Caribbean
Compass April 1999
Power to the People
A year and a bit ago Casey, a good friend of mine, bought a boat in British Columbia that had been forced to the bottom by the weight of its boathouse, pressed under several feet of snow. What started as a great bargain became his life's work as he peeled back the damage caused by all of the salt water that managed to find its way into everything. Everything.
The other day I stopped in to share his progress and, as always, to marvel at his good work. He had just finished his DC wiring and was well on his way to installing his AC circuits. Casey is a great fan of Nigel Calder, as I am, so his work on his boat's electrics reflects Mr. Calder's thoughts on boat wiring. Casey's efforts, so far, are neat and very orthodox. We chatted for awhile about the direction he should go now that he is about to interface 110 into his electrics. Casey has a lot of respect for my opinion obviously he has never read this column.
The subjects of whether to isolate or not, inverters with chargers, inverters without chargers, and electrolysis, all came bubbling up around us: "What sort of AC system do you have aboard the Baron, oh Great Seasoned One?" he asked.
"Er a drop cord," I mumbled.
"Say again, Horizon Man?" he begged.
"Um a drop cord," I whispered.
For those of you of insufficient technical bent, to use a drop cord is to admit that one does not have any AC system at all, and that any connection to shorepower is directly by extension cord to the gizmo requiring alternating current. In the beginning, I did try to work out a way to wire in a fool-proof shorepower system. The problem was that I would walk away from each drawing with the idea that things were getting more sophisticated than they needed to be. What did I need AC for anyway? This was before videos were common, so the only AC things aboard were a battery charger and some small power tools that I could replace with ones that used re-chargeable batteries. I saw the household plugs in the boat as nothing more than a threat to Katso.
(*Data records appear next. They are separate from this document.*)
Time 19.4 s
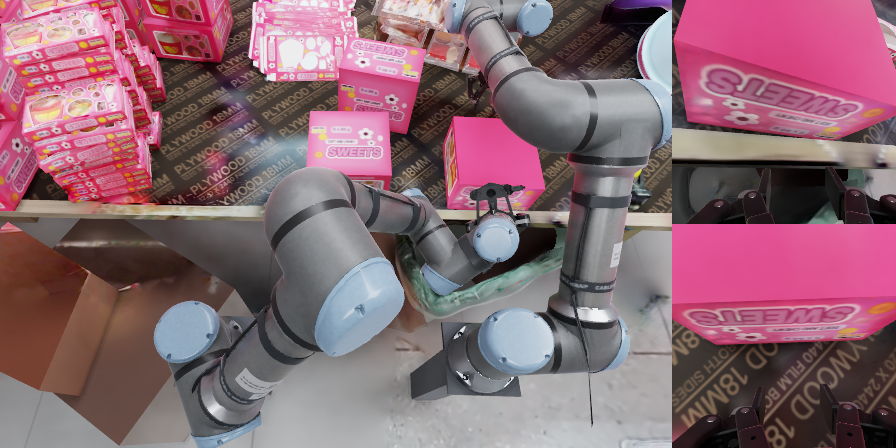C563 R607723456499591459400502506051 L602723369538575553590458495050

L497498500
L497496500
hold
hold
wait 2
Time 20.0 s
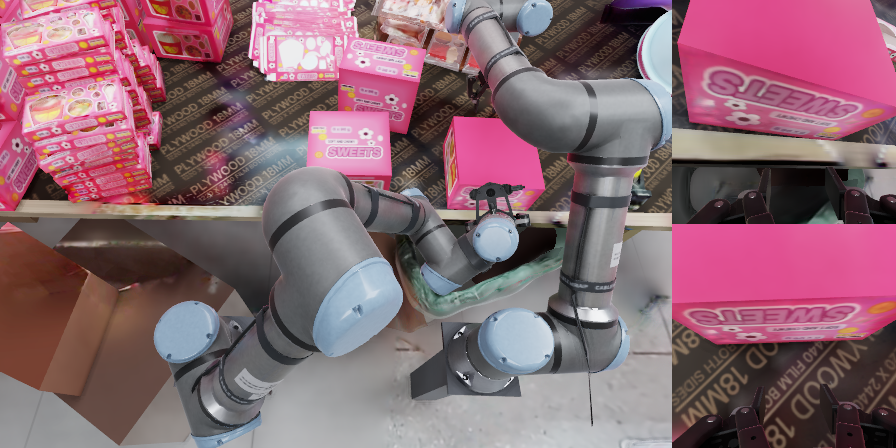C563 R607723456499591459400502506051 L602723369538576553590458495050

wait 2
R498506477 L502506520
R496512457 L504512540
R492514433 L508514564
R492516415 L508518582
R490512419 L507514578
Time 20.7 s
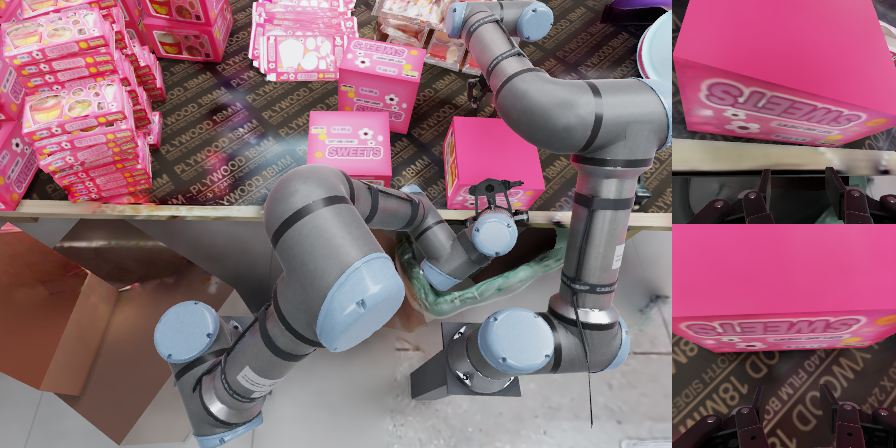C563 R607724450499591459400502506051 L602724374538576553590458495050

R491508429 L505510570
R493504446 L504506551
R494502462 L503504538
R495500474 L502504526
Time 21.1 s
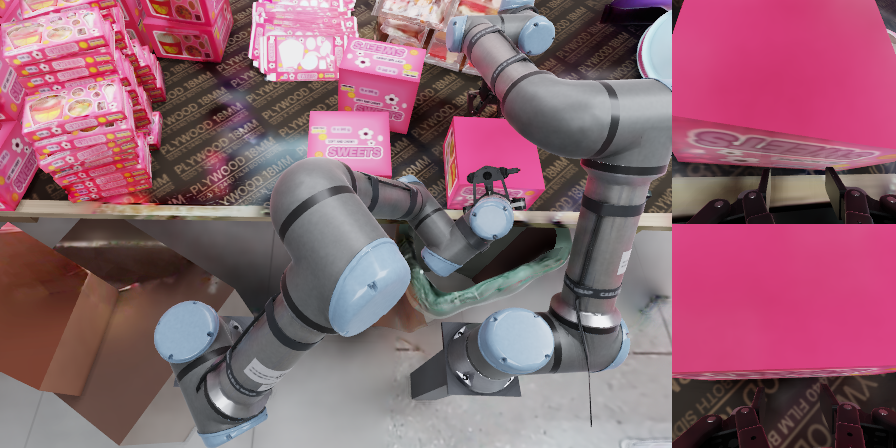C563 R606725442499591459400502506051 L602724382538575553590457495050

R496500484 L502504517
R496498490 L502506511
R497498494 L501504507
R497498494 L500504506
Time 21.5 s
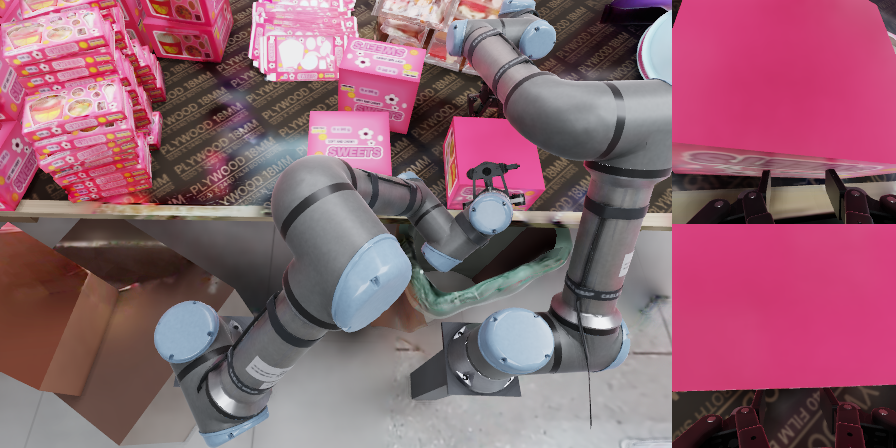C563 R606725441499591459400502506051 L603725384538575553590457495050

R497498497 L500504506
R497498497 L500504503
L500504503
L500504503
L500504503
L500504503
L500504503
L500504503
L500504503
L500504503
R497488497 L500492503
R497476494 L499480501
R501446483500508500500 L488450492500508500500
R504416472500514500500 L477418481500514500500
Times would change so that by the time we left Mexico for the Pacific we had a small TV and a video. At this point we made a small concession to the power gods and installed an inverter just a small one, 250 watts with a plug mounted right on the front. We also realized that we might be happy to have the odd power tool with more "whumph" than the battery-powered variety, so we elected to carry along a small generator, one with an output of 500 watts AC and about 100 watts DC. As this machine was only capable of providing about 8 amps of charging current for our batteries direct, we bought a 30 amp car battery charger that we could plug into the AC side of the generator. We could also use this charger with our drop cord if we happened to find shorepower. This was as complicated as we wanted to have it.
In normal times, motoring and the solar panels kept us flush enough so the generator did little but rust in the sail locker. Before a long leg, we would drag it on deck, hook it to the charger, and top off our batteries so we could begin with a full bank. This did work most of the time, although I do recall the night before we left Bora Bora for Tonga. We had spent the day getting ready, dutifully charging our batteries and doing other neat stuff. Once finished, we dinghied ashore for a final supper with pals.
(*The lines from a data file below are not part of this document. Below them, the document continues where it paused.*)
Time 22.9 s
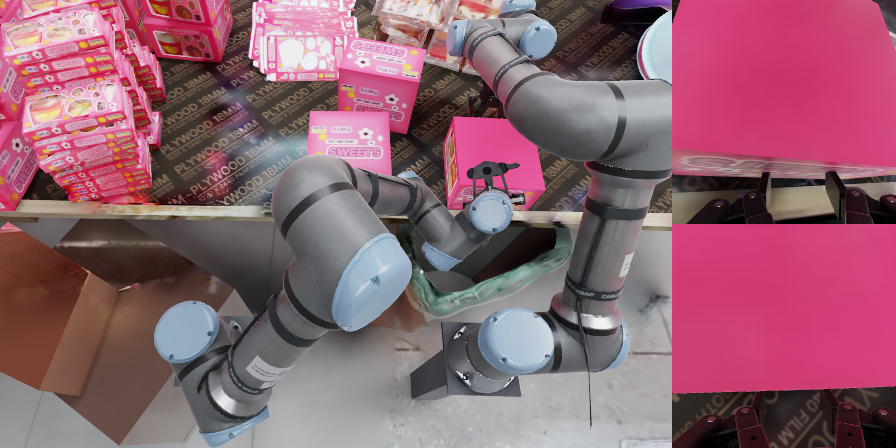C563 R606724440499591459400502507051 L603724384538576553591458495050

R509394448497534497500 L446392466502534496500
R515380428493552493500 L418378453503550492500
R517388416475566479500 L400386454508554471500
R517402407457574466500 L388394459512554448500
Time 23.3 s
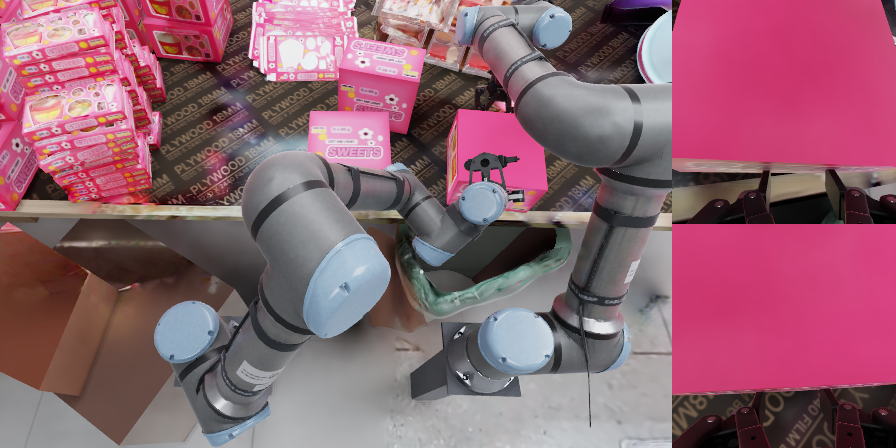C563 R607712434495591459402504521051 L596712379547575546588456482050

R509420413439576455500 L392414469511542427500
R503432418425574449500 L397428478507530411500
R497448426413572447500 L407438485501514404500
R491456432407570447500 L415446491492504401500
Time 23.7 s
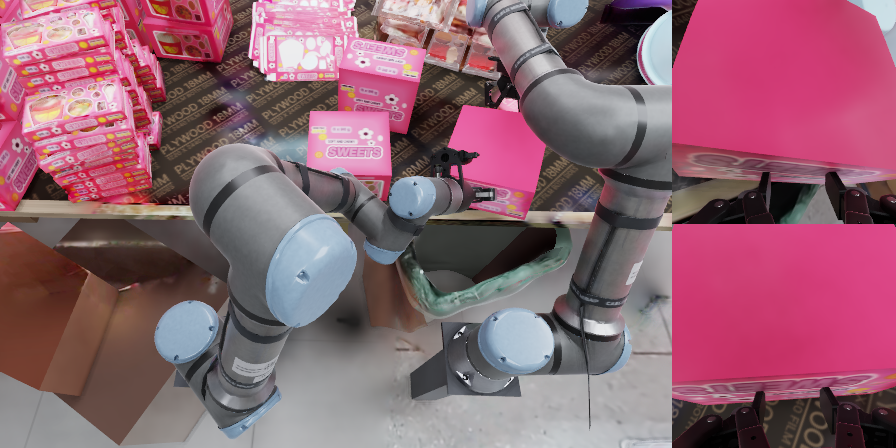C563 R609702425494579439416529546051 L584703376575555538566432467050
Returning home that night we were surprised to see a large boat anchored near us aglow with light a tall ship mayhaps, mateys. No, just the Baron. On the way out I must have dragged my shoulder across the switch panel near the mast and turned on every light that we had.
Great....
Another day in Bora Bora, who could complain?
Salt water and stupidity took their toll. In Fiji we joined with friends to show a movie to villagers in the Yasawa Islands. Maybe 100 people gathered around my pal's little color TV, enraptured with the chance to see a film, "Captains Courageous" or something. Anyway, I yanked the cord on my generator, it pumped out 180 volts and toasted the TV plus the first three rows of happy Fijians. Accidents happen, right? Try telling that to a guy with smoking eyebrows, who is several times the size of your average school bus, and bent on using your generator as a suppository for you.
While visiting with Casey I think that I, not for the first time, reflected on how different boats can be when some will spend most of their time near "mains" power while others may be months between plug-ins. When a yachtie decides to have an AC system as part of the electrics aboard, this new system tends to dominate all of the others. Inter-dependence also seems to prosper, the inverter becomes the charger maybe, etcetera.
While Casey may want to have all of the conveniences of home, he also wants to enjoy the lack of hassles that comes with a simple system. I'm not sure that these concepts are compatible. Most everything that we need aboard a boat uses DC, even most small videos and TVs. Things like microwaves and hairdryers can be powered through inverters if you have the battery capacity of a submarine. If you do not, leave them and maybe all who cannot live without them behind.